If you haven’t seen the plugs that caused the problem, look at the picture. Autolite calls them Revolution HT (high thread). Note that the ground electrode we’re all familiar with has been replaced by a so called extended ground electrode shield extending downward from the sealing ramp.

The plug doesn’t look like it would be hard to remove but after carbon has built up on the shield, there isn’t enough clearance for it to pass through the hole in the head. If forced, the shield separates from the threaded part of the plug and stays in the hole. It separates because it’s a press fit in the plug body rather than being an integral part of it. And just to make things really interesting, the porcelain insulator frequently breaks flush with the top of the shield or slightly higher, leaving part of itself inside the shield.

Broken plugs became such a pervasive problem that on April 1, 2008 Ford finally issued TSB 08-7-6 to describe the correct removal procedure. The procedure first cautioned against removing plugs unless the engine was at room temperature. Then it specifically stated that no power tools were to be used, only hand tools. But it gets better. The TSB said to start the removal process by loosening the plugs no more than 1/8 to 1/4 turn. The next step was to put 1/2 to 3/4 teaspoon of Motorcraft Carburetor Tune-Up Cleaner around the body of the plug and leave it there for at least 15 minutes.

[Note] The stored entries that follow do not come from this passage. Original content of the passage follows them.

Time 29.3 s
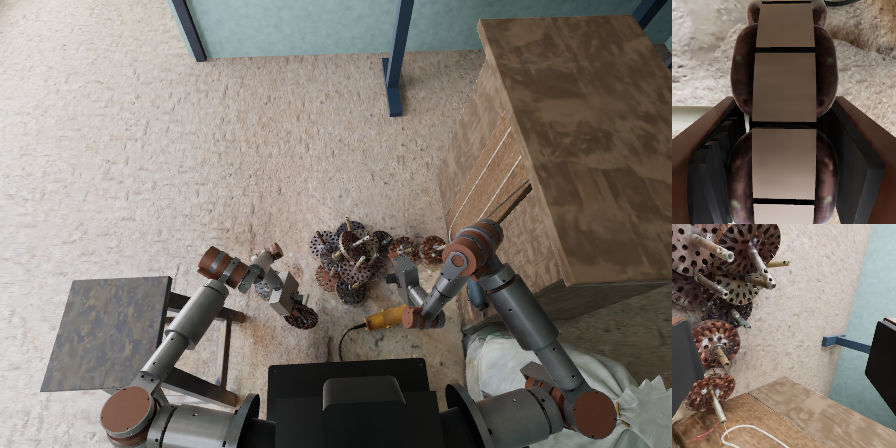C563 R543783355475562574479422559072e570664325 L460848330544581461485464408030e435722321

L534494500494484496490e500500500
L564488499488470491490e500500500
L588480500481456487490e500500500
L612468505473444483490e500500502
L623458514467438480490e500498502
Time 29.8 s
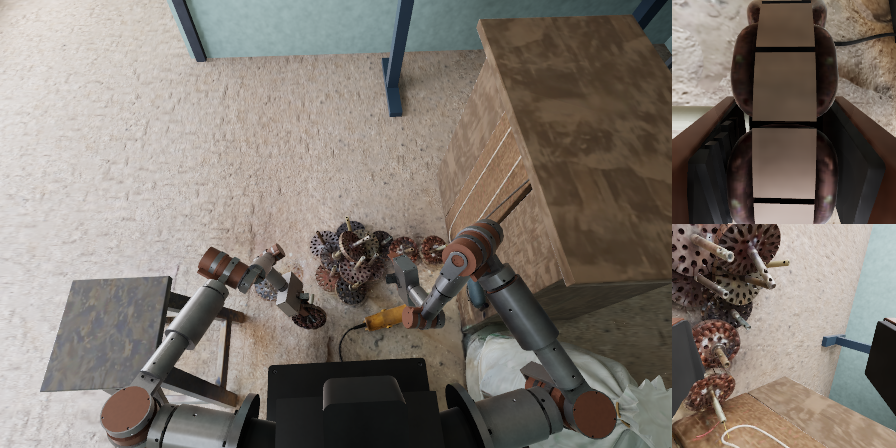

The cleaner was supposed to work its way down the threads to the shield and then dissolve the carbon. That was the intent but sometimes it didn’t work. If the plug broke anyway, the TSB explained how to extract various modes of failure using special Rotunda Tool 303-1203 (cost about $240). Finally, when plugs were put back in the engine, it was recommended to coat the shield with a light film of nickel anti-seize compound.

Referring back to 4.6L 3V engines built on 11/30/07 and later, Ford enlarged the spark plug bore diameter slightly, making it much less likely that plugs would stick and break while being removed. A similar revision took effect on 10/9/2007 for the 5.4L and 6.8L 3V engines.

Consternation is defined as a sudden, alarming amazement or dread that results in utter confusion or dismay. I think that adequately describes how I’d feel if I was surprised by either one of these spark plug related issues. But the blue oval proved that even simple things might have unintended consequences that could be complicated and discouraging.

I suspect that Ford wished that both issues could have been discovered before production was authorized but since they weren’t, it’s fortunate that there are procedures and tools to save the day. The tools are rather expensive but much less so than disassembling the engine and possibly replacing the heads.